WHO member states began work on a Pandemic Agreement in December 2021. The current timeline envisages a final version to be considered by the May 2024 World Health Assembly.1 The publicly available version of the Pandemic Agreement at the time of writing comprises 36 articles under three separate chapters (Bureau’s Text, A/INB/7/3, 30 Oct 2023).1
Chapter 1 provides general scene setting describes objectives, and highlights key terms. While the concept of equity is still somewhat implicit and would benefit from further articulation,2 overall, there seems to be a latent understanding that inequity obtains when there are unfair differences in health outcomes and opportunities within and across countries. Correspondingly, ‘[e]quity is at the centre of pandemic prevention, preparedness, response, both at the national level within States and at the international level between States. It requires, inter alia, specific measures to protect persons in vulnerable situations’.1 Chapter 3 addresses procedural issues, such as the establishment and rules of interactions of different types of advisory committees. Chapter 2 is titled ‘The world together equitably: Achieving equity in, for and through pandemic prevention, preparedness and response’1 and comprises 17 Articles.
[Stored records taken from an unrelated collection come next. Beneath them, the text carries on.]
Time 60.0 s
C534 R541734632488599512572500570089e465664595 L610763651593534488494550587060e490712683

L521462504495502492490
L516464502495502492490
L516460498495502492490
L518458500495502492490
True to the nature of the type of document, the majority of articles—but not all—are somewhat general. For example, without providing further details on any ‘how-to’ aspects, Article 8 would establish periodic multicountry or regional multisectoral tabletop exercises; Article 9 asks states to increase clinical trial capacity and strengthen clinical trial policy frameworks; and Article 15 urges the development of national strategies for managing liability risks. In some cases, more concrete guidance is offered. In an overarching way, the Pandemic Agreement highlights the conceptual One Health approach, ruling out overly myopic anthropocentric angles. To facilitate benefit sharing, Article 12 would establish a new WHO Pathogen Access and Benefit-Sharing System, and Article 13 might create a WHO Global Pandemic Supply Chain and Logistics Network.
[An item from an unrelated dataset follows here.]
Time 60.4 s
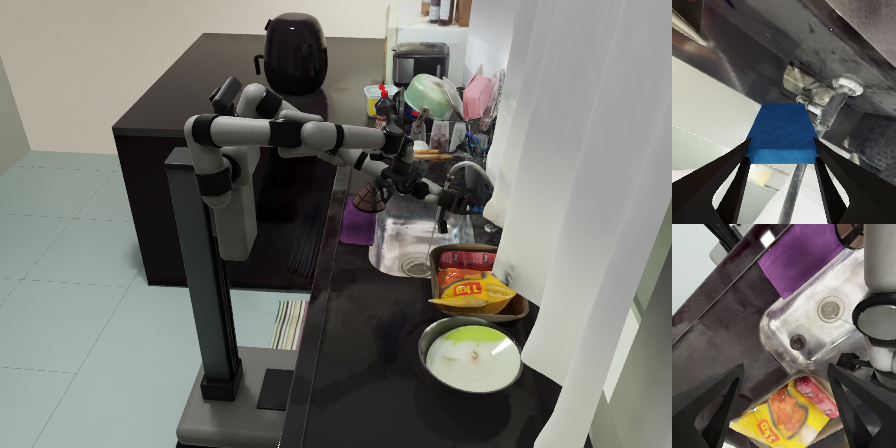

Article 17 on whole-of-government and whole-of-society approaches at the national level emphasizes that states need to “strengthen national public health and social policies to facilitate a rapid, resilient response to pandemics, especially for persons in vulnerable situations” i.e. “individuals, groups or communities with a disproportionate increased risk of infection, severity, disease or mortality in the context of a pandemic, including vulnerability due to discrimination on the basis of race, colour, sex, language, religion, political or other opinion, national or social origin, property, birth or other status”. This characterization of vulnerability that recognizes the intersectionality and often cumulative and compounding nature of disadvantage is critical, and rightly, central in the Agreement’s understanding of equity—but how should states operationalize vulnerability in practice?
The US pandemic response certainly had scope for improvement in many dimensions. But it is also noteworthy in this regard as it saw the innovative and widespread uptake of a set of measures known as disadvantage indices.
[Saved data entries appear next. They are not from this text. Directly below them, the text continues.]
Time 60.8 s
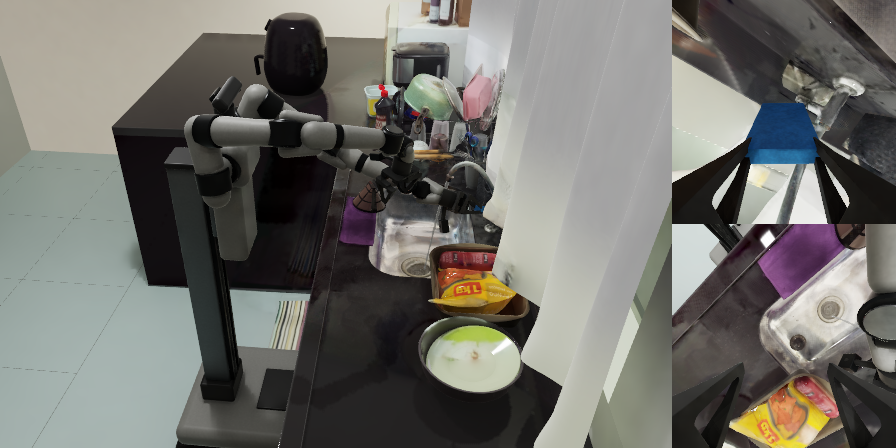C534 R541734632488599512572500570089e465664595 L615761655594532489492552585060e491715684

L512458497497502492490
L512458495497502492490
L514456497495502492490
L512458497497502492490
Disadvantage indices are typically based on census data and integrate around 15–20 variables to characterise and rank particular geographic areas by their relative level of advantage or disadvantage. For example, the US Centers for Disease Control and Prevention’s Social Vulnerability Index (SVI) focuses on the census tract (between 1200 and 8000 people) and comprises 16 equally weighed variables under four domains: socioeconomic status (capturing share of the population below 150% of poverty threshold, unemployed, with housing cost burden, no high school diploma, no health insurance); household characteristics (aged 65 and older, aged 17 and younger, disability, single-parent household, limited English language proficiency); racial and ethnic minority status (relative share of racial and ethnic groups); and housing type and transportation (multiunit structures, mobile homes, crowding, no vehicle, group quarters). Other indices differ in factors such as the number, type and weighing of variables. For example, the Area Deprivation Index focuses on a smaller geographic area (block group level: 600–3000 people) and comprises 17 variables (but not race/ethnicity).3 At an even smaller level, the Multidimensional Poverty Index (MPI) can be used at the level of individual people, and, in its global version, for comparing relative levels of disadvantage across countries.4 5
In the US context, an analysis of four types of major indices, including the SVI, showed a strong association with COVID-19 incidence and mortality,6 aligning directly with the Pandemic Agreement’s conceptualisation of vulnerable populations.
Moreover, disadvantage indices have not only been used descriptively but also in very concrete ways to promote equity in pandemic response. In vaccine allocation, the majority of US states embedded indices to promote health equity.7 Planners prioritised millions of more disadvantaged people by using indices to, for example, allocate larger shares of vaccines to more disadvantaged areas; conduct targeted communication and outreach; plan the locations of testing or vaccine dispensing sites; and monitor, and course-correct, allocations to achieve equity targets.7 Similarly, at federal and state levels, disadvantage indices were used for rationing other scarce resources such as ventilators, treatments or tests.
Internationally, the global MPI has been used for more than a decade by the United Nations Development Programme to recognise that economic measures such as living below $2 per day are meaningful, but also limited.4 5 More recently, WHO explored the use of multidimensional poverty and vulnerability indices to inform equitable policies and interventions in health emergencies.8
It would hence be desirable to add some reference to the potential of using disadvantage indices within the Pandemic Agreement. Doing so would directly respond to the current Agreement’s understanding of vulnerable populations and offer more concrete (yet still sufficiently general) guidance how parties can ‘identify and prioritize populations for access to pandemic-related products and health services… [and] take the necessary steps to address the social, environmental and economic determinants of health, and the vulnerability conditions that contribute to the emergence and spread of pandemics’.1 One option would to add, after the last quoted section above wording along the following lines: ‘…each party shall consider, and deploy, where feasible and appropriate, available statistical and other measures that recognize the intersectionality and compounding nature of disadvantage for the purpose of monitoring the spread of infections, as well as for devising equitable response strategies.’ Since the Agreement is also very clear that "States are accountable to provide specific measures to protect persons in vulnerable situations1" disavantage indices hold major potential in this regard, too (especially absent alternative suggestions that would enable assessing the degree to which states's measures succeed in protecting vulnerable people).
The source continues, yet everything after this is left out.